Respirators are not convenient; they create discomfort and inhibit communication. The reduction of the field of view due to respirator use leads to an increase in the risk of accidents. Respirators also reinforce overheating at high air temperature. In real-world conditions, these deficiencies often lead to workers removing their respirators periodically, further reducing the efficacy of the respirator. In addition, respirators only protect workers against harmful substances entering the body through the respiratory system, whereas pollutants frequently also enter the body through the skin. Respirators thus cannot be used as substitutes for other measures that reduce the impact of air pollution on workers. However, if the respiratory system is the main way that harmful substances enter the body, and if other means of protection do not reduce the impact to an acceptable value, respirators may be a useful supplement. To maximize effectiveness, the type of respirator should be selected for the specific situation, masks should be chosen for employees personally, and workers should be trained to use the respirator effectively.

== Reduction in permissible exposure limits ==
Legislation in industrialized countries establishes limitations on the use of all types of respirators, taking into account the results of field trials of efficacy. The permissible exposure limit [PEL] for several types of respirators was reduced. For example, for negative pressure air-purifying respirators with full face mask and high-efficiency filters, the limits were reduced from 500 PEL to 50 PEL (USA), and from 900 OEL to 40 OEL (UK); for powered air-purifying respirators with a loose-fitting facepiece (hood or helmet), limits were reduced from 1000 PEL to 25 PEL (USA); for powered air-purifying respirators with half mask, limits were reduced from 500 PEL to 50 PEL (USA); for supplied air respirators with full face mask and continuous air supply mode, limits were reduced from 100 OEL to 40 OEL (UK); for self-contained breathing apparatus respirators with air supply on demand, limits were reduced from 100 PEL to 50 PEL (USA). Filtering facepieces and negative pressure half-mask respirators were limited to 10 PEL in the USA.
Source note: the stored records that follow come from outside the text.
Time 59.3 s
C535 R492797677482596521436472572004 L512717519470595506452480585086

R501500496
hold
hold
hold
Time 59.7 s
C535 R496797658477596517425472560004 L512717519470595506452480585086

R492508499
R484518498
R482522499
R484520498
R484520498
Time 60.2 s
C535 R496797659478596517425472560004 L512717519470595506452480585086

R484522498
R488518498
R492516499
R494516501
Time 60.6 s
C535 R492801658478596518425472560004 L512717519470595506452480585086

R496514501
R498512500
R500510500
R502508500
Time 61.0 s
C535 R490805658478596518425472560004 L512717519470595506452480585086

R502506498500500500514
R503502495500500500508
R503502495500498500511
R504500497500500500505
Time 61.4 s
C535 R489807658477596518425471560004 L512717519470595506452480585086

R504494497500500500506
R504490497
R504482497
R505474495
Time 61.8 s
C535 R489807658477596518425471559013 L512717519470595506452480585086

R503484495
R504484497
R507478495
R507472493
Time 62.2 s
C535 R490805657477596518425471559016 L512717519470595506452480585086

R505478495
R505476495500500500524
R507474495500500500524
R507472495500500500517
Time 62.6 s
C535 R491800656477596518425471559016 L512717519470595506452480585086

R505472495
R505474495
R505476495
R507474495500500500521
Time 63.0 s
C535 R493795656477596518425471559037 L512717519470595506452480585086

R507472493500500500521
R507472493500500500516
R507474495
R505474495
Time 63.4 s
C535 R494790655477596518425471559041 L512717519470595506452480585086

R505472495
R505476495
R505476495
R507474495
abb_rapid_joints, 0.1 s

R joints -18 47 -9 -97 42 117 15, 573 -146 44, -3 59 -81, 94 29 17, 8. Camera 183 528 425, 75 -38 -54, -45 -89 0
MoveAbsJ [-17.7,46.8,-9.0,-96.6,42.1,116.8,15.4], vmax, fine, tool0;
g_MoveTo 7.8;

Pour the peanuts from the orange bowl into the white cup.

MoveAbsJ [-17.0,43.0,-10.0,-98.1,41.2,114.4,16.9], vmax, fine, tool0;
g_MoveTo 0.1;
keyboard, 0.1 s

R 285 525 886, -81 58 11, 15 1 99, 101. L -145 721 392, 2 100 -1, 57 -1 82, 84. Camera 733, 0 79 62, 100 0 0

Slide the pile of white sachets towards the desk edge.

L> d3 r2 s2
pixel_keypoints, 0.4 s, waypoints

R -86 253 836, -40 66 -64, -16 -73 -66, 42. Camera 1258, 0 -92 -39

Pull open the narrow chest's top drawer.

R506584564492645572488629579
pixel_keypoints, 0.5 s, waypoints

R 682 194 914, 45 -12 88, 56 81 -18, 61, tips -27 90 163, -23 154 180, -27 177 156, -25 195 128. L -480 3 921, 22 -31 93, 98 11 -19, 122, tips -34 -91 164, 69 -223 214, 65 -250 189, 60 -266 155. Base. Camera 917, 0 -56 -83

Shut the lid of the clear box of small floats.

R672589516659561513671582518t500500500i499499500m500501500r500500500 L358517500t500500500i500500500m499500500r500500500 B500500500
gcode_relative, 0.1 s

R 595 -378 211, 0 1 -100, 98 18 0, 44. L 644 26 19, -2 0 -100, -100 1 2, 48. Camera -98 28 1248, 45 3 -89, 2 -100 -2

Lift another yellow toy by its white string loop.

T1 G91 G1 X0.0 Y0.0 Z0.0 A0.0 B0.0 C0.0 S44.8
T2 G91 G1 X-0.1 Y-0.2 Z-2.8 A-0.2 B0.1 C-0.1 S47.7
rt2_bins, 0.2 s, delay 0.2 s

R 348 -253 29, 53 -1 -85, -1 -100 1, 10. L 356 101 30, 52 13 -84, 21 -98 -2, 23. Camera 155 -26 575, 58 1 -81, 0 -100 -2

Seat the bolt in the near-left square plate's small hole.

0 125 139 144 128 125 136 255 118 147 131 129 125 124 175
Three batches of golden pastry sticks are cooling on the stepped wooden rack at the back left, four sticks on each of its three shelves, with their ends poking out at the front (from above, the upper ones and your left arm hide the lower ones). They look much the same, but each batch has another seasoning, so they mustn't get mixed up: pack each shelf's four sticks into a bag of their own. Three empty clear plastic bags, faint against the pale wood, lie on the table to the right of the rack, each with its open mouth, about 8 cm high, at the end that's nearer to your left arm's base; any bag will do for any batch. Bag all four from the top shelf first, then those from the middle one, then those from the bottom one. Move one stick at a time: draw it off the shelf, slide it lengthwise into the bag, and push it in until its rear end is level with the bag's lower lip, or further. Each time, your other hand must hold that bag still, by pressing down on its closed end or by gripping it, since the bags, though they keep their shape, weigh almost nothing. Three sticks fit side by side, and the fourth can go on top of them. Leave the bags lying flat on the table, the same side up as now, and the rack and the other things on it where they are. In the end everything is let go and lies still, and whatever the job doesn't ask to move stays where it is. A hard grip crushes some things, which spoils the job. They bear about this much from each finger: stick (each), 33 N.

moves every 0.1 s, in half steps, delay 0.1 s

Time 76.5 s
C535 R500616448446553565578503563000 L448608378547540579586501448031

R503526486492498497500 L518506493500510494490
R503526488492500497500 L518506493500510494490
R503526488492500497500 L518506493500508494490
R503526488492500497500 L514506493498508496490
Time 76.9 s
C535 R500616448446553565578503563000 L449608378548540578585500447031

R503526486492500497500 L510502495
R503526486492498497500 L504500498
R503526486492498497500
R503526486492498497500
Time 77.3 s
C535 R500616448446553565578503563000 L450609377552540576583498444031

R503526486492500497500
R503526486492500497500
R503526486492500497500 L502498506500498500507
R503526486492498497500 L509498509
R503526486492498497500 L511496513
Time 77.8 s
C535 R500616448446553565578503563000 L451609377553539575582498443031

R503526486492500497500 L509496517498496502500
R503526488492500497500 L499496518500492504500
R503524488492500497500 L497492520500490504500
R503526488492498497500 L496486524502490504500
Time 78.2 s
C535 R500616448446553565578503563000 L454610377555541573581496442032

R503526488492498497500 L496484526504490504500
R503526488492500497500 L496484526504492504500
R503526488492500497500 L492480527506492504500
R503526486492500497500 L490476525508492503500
Table. Requirements for protection factors for different types of respirators before and after workplace testing
| Respirator type, country | Requirements for protection factor for certification (2013) | Permissible exposure limits prior to workplace testing (year) | Permissible exposure limits after workplace testing (2013) | Minimum values of measured workplace protection factors |
| PAPR with helmet, USA | > 250 000 | up to 1000 PEL | up to 25 PEL | 28, 42 ... |
| Negative pressure air-purifying respirator with full face mask, USA | > 250 000 | up to 100 PEL (1980) | up to 50 PEL | 11, 16, 17 ... |
| Negative pressure air-purifying respirator with full face mask, UK | > 2000 (for gases) or >1000 (for aerosols) | up to 900 OEL (1980) | up to 40 OEL |
| Negative pressure air-purifying respirator with half mask facepiece, USA | > 25 000 | up to 10 PEL (since the 1960s) |  | 2.2, 2.8, 4 ... |
| Self-contained breathing apparatus with air supply on demand, USA | > 250 000 | up to 1000 PEL (1992) | up to 50 PEL | Monitoring showed low efficiency for carbon monoxide exposure |

The National Institute for Occupational Safety and Health of the USA now requires the manufacturers of high-performance RPE to perform testing at representative workplaces as a requirement for certification.